Classic rock. It’s not just for the guys who grew up in the ’70s and ’80s anymore. Thanks to the massive, global success of Greta Van Fleet, not only are the labels out looking for the next big thing, the kids are too as evidenced by Greta Van Fleet’s sold-out 2022 tour. One of the bands that has benefited from all of this is Crown Lands, a Canadian duo featuring Kevin Comeau (guitars/bass/keyboards) and Cody Bowles (vocals/drums), who served as one of the opening acts on the fall dates of Greta Van Fleet’s tour.

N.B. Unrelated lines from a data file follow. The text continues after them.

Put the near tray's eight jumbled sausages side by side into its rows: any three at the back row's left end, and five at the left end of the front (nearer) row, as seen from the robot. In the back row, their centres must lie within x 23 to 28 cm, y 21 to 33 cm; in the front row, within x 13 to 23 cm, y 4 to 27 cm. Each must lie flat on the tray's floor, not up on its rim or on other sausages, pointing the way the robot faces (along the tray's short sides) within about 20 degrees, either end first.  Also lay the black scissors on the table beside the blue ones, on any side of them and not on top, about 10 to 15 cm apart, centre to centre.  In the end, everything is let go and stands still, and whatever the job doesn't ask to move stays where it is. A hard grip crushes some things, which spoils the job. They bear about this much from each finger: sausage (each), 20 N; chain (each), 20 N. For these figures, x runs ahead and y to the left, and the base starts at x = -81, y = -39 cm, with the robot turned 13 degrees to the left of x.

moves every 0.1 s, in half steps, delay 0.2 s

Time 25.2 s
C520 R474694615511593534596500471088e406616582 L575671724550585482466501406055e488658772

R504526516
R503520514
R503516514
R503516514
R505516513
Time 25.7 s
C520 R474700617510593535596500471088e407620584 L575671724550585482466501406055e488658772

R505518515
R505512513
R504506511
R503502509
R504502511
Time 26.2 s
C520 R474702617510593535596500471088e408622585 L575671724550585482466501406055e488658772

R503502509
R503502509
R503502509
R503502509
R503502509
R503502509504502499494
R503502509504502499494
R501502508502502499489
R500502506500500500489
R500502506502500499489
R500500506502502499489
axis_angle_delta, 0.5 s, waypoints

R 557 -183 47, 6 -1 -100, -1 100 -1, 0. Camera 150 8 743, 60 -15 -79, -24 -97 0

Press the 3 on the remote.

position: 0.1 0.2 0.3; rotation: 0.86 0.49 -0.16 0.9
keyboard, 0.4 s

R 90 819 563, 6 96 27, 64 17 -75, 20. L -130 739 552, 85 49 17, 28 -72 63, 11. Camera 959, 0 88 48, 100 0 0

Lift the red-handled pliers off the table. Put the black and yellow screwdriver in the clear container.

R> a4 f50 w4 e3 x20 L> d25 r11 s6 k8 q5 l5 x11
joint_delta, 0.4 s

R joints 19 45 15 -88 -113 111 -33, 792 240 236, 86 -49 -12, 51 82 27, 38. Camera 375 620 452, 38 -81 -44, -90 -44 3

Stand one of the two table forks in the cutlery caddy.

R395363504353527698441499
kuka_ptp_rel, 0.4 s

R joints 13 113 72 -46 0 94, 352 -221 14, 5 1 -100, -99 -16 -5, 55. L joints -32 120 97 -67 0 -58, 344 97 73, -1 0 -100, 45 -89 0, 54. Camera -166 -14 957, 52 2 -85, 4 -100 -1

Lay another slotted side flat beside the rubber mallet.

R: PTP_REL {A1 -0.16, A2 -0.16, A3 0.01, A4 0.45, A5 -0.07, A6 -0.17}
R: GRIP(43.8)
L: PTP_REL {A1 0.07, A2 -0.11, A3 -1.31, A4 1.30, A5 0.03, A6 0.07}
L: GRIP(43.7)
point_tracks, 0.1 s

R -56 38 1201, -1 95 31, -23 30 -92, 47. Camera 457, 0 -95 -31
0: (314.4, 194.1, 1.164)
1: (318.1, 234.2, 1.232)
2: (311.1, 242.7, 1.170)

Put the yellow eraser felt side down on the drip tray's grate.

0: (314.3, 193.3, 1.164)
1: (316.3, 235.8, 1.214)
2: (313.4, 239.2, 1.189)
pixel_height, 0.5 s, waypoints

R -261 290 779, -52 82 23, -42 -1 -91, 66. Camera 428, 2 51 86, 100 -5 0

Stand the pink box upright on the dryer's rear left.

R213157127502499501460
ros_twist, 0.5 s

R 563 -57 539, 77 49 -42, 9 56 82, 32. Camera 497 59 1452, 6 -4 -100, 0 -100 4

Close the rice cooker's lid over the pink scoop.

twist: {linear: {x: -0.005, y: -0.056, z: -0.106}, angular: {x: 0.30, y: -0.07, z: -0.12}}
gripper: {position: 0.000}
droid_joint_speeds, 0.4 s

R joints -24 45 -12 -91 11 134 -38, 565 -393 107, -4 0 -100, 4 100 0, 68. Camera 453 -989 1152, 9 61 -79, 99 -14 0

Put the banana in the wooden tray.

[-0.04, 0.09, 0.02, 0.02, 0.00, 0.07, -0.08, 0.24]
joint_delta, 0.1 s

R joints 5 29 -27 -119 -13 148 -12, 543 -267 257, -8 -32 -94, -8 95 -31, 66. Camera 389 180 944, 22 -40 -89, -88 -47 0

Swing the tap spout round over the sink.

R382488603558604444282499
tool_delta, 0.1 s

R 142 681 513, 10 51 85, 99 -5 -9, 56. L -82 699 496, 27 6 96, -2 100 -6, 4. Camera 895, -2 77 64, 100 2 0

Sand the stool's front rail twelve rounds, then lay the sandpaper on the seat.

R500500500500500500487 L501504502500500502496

While the duo’s early sound was blues driven, as they’ve evolved, more and more prog rock influences have started to surface. And, if Greta Van Fleet is this generation’s Led Zeppelin, then Crown Lands is this generation’s Rush, something that Comeau will readily admit.

Crown Lands’ newly released third album, Fearless, has the audacity to open with “Starlifter: Fearless Part II,” an epic 18-minute, multi-part exploration through time and space and it’s perhaps the most glorious opening track of any album you’ll hear in 2023. Given the band’s influences, it would have been the most glorious opening track of any album released in 1974 as well.

In this conversation, Comeau talks about his musical journey, the records that inspired him to forge his own path, how he met Bowles, the influence of Rush and Greta Van Fleet, and hanging out with other musicians.

Who was responsible for introducing you to the first music you listened to?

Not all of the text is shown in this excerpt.